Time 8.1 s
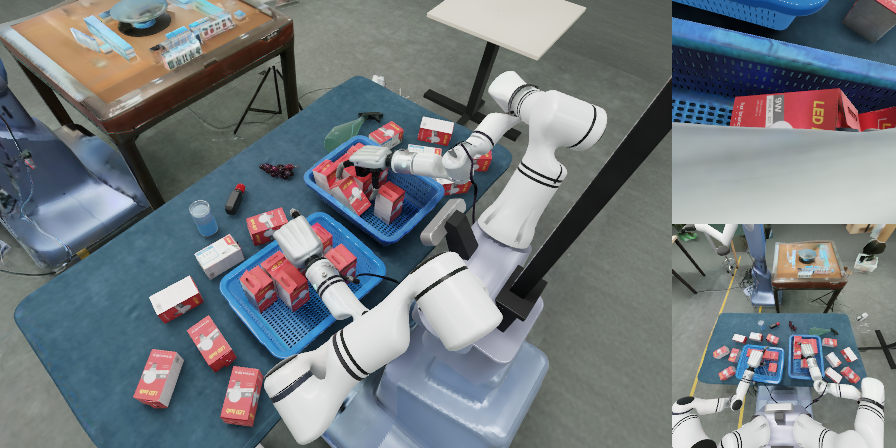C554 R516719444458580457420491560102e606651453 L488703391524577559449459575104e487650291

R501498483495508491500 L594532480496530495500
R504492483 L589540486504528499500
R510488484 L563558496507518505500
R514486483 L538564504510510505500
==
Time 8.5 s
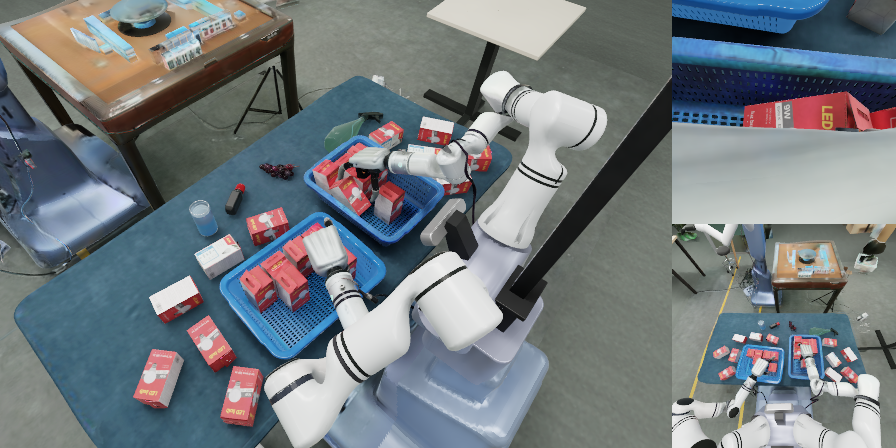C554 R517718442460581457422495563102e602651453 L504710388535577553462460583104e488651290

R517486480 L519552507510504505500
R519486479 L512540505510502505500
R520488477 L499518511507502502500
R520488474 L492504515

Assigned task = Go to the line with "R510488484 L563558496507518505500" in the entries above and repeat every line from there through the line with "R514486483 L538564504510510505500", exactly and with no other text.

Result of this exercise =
R510488484 L563558496507518505500
R514486483 L538564504510510505500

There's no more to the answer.